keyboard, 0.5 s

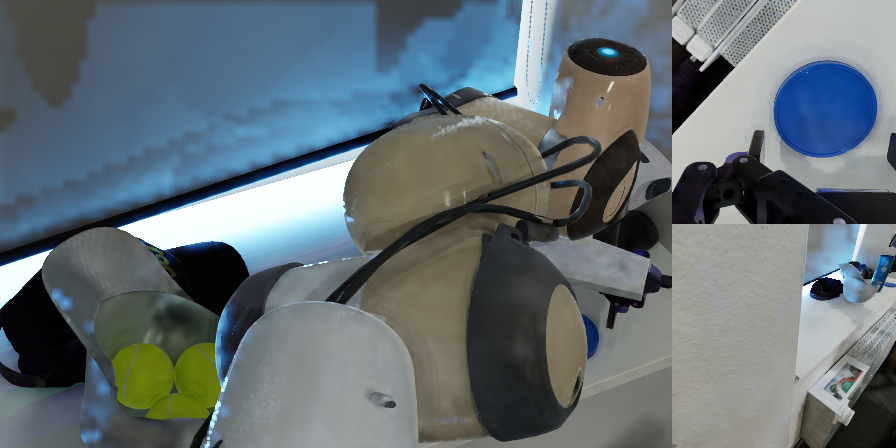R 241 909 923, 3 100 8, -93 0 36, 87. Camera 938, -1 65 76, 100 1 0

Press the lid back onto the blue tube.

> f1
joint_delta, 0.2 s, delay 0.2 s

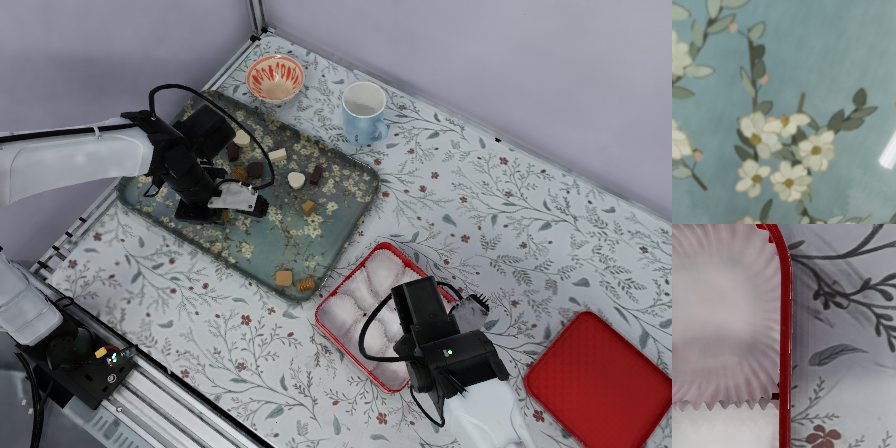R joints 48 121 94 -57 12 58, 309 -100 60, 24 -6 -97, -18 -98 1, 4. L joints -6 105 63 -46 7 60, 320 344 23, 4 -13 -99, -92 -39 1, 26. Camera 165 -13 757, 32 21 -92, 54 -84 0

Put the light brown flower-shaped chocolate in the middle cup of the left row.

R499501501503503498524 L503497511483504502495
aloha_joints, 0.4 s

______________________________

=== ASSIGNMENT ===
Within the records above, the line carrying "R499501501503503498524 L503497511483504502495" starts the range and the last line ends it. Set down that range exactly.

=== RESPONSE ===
R499501501503503498524 L503497511483504502495
aloha_joints, 0.4 s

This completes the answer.